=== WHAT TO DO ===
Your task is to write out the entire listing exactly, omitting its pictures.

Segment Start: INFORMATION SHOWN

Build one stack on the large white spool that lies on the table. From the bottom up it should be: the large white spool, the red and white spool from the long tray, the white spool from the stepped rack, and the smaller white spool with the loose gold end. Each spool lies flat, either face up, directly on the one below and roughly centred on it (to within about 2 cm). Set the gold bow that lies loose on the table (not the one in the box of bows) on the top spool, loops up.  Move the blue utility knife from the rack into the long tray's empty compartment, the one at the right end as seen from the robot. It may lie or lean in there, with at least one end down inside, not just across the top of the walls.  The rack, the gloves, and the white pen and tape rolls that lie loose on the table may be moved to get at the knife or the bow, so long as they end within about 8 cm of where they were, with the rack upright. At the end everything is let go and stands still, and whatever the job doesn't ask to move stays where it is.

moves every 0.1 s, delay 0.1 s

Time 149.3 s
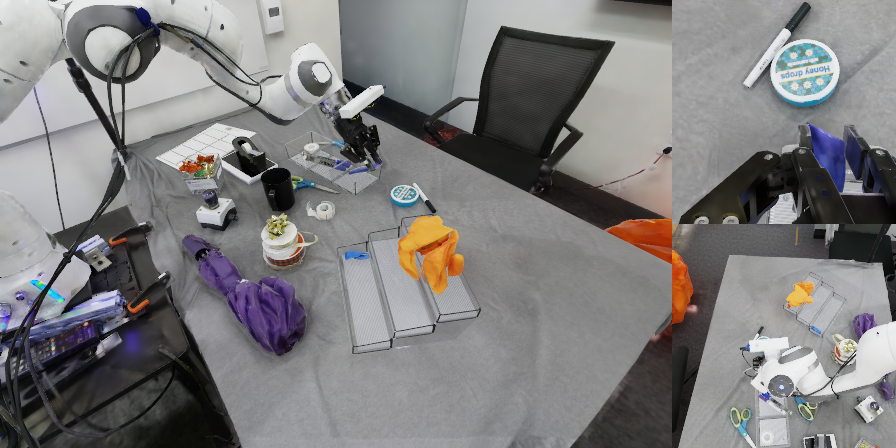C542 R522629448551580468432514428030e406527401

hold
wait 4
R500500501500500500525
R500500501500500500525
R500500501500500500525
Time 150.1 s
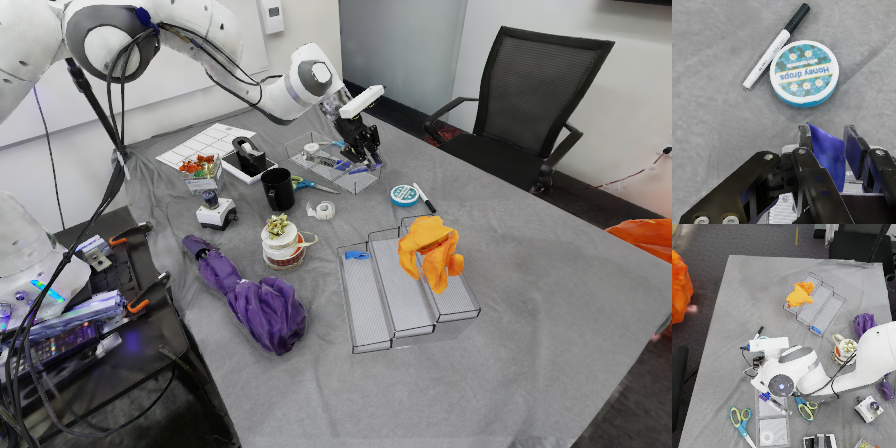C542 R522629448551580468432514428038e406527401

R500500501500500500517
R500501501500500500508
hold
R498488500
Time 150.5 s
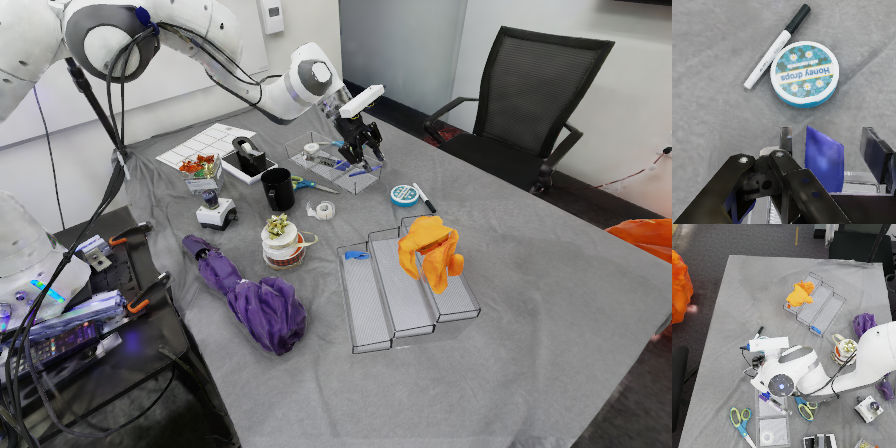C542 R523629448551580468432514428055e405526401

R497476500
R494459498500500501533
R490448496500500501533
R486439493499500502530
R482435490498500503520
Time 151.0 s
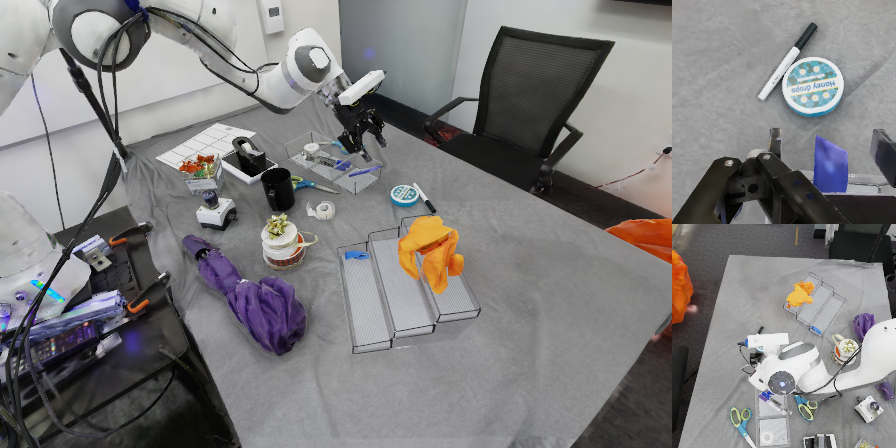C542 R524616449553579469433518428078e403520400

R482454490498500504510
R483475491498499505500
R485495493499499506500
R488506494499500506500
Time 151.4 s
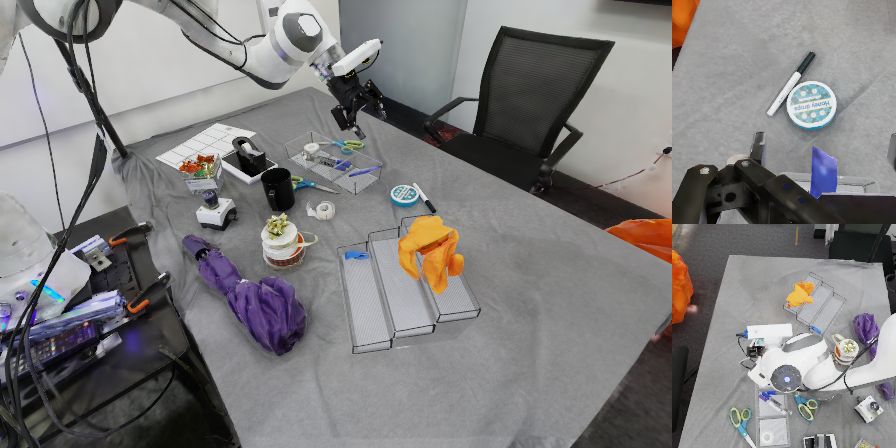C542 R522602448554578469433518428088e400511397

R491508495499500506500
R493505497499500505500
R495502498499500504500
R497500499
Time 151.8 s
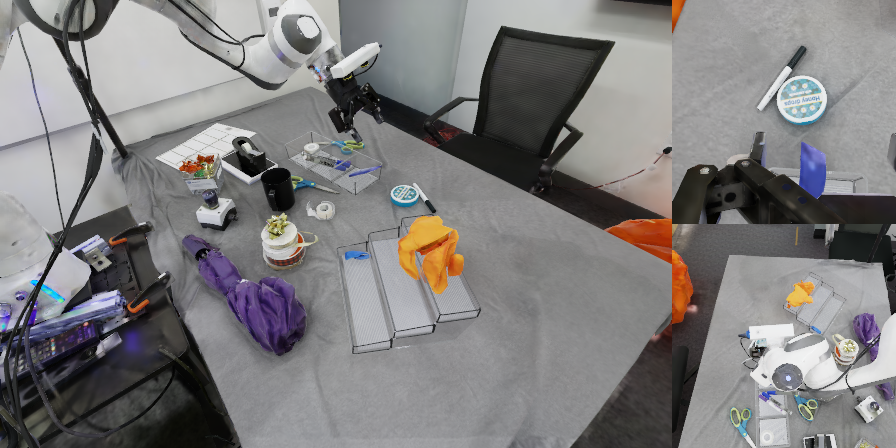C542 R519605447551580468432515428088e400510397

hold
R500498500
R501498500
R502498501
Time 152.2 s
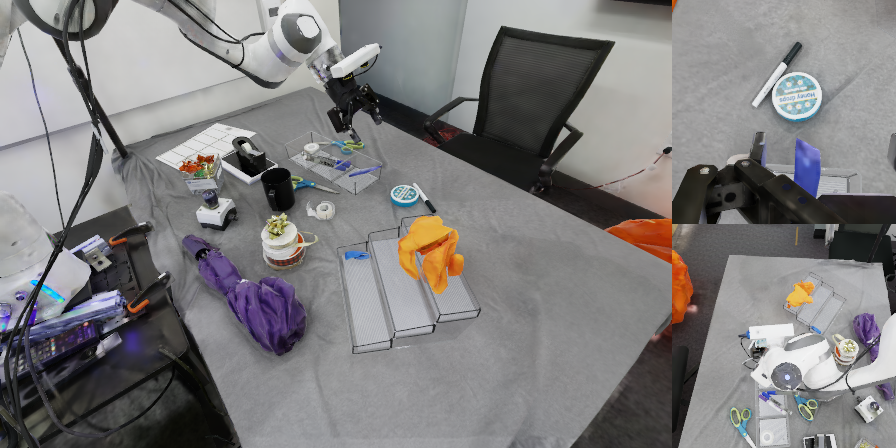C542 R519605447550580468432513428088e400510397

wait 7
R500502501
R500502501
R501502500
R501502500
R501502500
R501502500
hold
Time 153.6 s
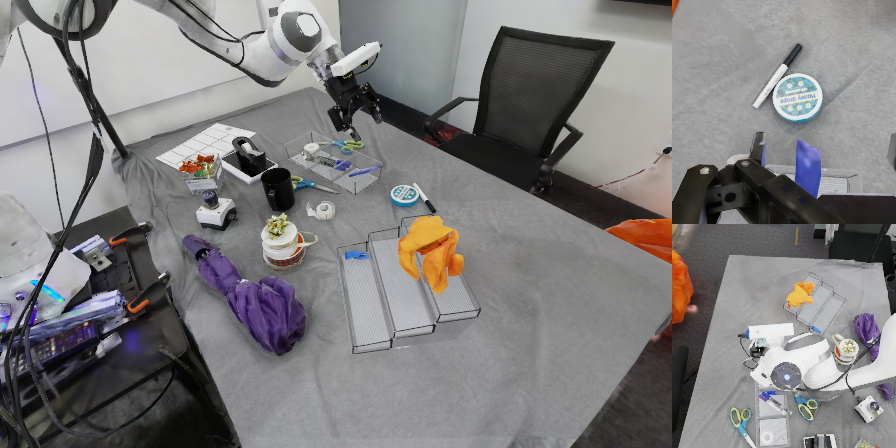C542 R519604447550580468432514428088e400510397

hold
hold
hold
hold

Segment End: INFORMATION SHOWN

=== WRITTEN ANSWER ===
Build one stack on the large white spool that lies on the table. From the bottom up it should be: the large white spool, the red and white spool from the long tray, the white spool from the stepped rack, and the smaller white spool with the loose gold end. Each spool lies flat, either face up, directly on the one below and roughly centred on it (to within about 2 cm). Set the gold bow that lies loose on the table (not the one in the box of bows) on the top spool, loops up.  Move the blue utility knife from the rack into the long tray's empty compartment, the one at the right end as seen from the robot. It may lie or lean in there, with at least one end down inside, not just across the top of the walls.  The rack, the gloves, and the white pen and tape rolls that lie loose on the table may be moved to get at the knife or the bow, so long as they end within about 8 cm of where they were, with the rack upright. At the end everything is let go and stands still, and whatever the job doesn't ask to move stays where it is.

moves every 0.1 s, delay 0.1 s

Time 149.3 s
C542 R522629448551580468432514428030e406527401

hold
wait 4
R500500501500500500525
R500500501500500500525
R500500501500500500525
Time 150.1 s
C542 R522629448551580468432514428038e406527401

R500500501500500500517
R500501501500500500508
hold
R498488500
Time 150.5 s
C542 R523629448551580468432514428055e405526401

R497476500
R494459498500500501533
R490448496500500501533
R486439493499500502530
R482435490498500503520
Time 151.0 s
C542 R524616449553579469433518428078e403520400

R482454490498500504510
R483475491498499505500
R485495493499499506500
R488506494499500506500
Time 151.4 s
C542 R522602448554578469433518428088e400511397

R491508495499500506500
R493505497499500505500
R495502498499500504500
R497500499
Time 151.8 s
C542 R519605447551580468432515428088e400510397

hold
R500498500
R501498500
R502498501
Time 152.2 s
C542 R519605447550580468432513428088e400510397

wait 7
R500502501
R500502501
R501502500
R501502500
R501502500
R501502500
hold
Time 153.6 s
C542 R519604447550580468432514428088e400510397

hold
hold
hold
hold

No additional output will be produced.